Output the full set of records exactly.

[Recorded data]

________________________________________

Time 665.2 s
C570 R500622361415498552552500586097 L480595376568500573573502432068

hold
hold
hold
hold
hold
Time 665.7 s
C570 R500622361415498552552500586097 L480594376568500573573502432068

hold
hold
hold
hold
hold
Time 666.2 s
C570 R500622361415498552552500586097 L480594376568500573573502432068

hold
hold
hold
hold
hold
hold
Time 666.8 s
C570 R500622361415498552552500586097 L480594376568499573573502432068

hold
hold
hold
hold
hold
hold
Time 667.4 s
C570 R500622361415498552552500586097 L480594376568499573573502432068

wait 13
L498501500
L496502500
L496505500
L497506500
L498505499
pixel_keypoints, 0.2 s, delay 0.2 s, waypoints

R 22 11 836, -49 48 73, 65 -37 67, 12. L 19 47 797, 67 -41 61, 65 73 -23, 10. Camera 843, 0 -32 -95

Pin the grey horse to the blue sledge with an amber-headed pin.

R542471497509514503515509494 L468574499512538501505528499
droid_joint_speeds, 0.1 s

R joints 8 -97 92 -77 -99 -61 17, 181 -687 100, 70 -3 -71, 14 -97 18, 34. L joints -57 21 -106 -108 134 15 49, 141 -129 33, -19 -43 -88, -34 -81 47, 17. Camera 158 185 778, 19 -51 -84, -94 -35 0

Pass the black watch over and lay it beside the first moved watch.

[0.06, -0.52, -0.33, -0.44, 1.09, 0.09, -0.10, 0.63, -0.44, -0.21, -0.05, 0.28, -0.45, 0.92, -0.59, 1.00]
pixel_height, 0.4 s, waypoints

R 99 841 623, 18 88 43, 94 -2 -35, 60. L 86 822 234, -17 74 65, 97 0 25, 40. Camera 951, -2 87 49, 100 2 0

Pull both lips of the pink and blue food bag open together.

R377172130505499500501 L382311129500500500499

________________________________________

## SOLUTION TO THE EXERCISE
Time 665.2 s
C570 R500622361415498552552500586097 L480595376568500573573502432068

hold
hold
hold
hold
hold
Time 665.7 s
C570 R500622361415498552552500586097 L480594376568500573573502432068

hold
hold
hold
hold
hold
Time 666.2 s
C570 R500622361415498552552500586097 L480594376568500573573502432068

hold
hold
hold
hold
hold
hold
Time 666.8 s
C570 R500622361415498552552500586097 L480594376568499573573502432068

hold
hold
hold
hold
hold
hold
Time 667.4 s
C570 R500622361415498552552500586097 L480594376568499573573502432068

wait 13
L498501500
L496502500
L496505500
L497506500
L498505499
pixel_keypoints, 0.2 s, delay 0.2 s, waypoints

R 22 11 836, -49 48 73, 65 -37 67, 12. L 19 47 797, 67 -41 61, 65 73 -23, 10. Camera 843, 0 -32 -95

Pin the grey horse to the blue sledge with an amber-headed pin.

R542471497509514503515509494 L468574499512538501505528499
droid_joint_speeds, 0.1 s

R joints 8 -97 92 -77 -99 -61 17, 181 -687 100, 70 -3 -71, 14 -97 18, 34. L joints -57 21 -106 -108 134 15 49, 141 -129 33, -19 -43 -88, -34 -81 47, 17. Camera 158 185 778, 19 -51 -84, -94 -35 0

Pass the black watch over and lay it beside the first moved watch.

[0.06, -0.52, -0.33, -0.44, 1.09, 0.09, -0.10, 0.63, -0.44, -0.21, -0.05, 0.28, -0.45, 0.92, -0.59, 1.00]
pixel_height, 0.4 s, waypoints

R 99 841 623, 18 88 43, 94 -2 -35, 60. L 86 822 234, -17 74 65, 97 0 25, 40. Camera 951, -2 87 49, 100 2 0

Pull both lips of the pink and blue food bag open together.

R377172130505499500501 L382311129500500500499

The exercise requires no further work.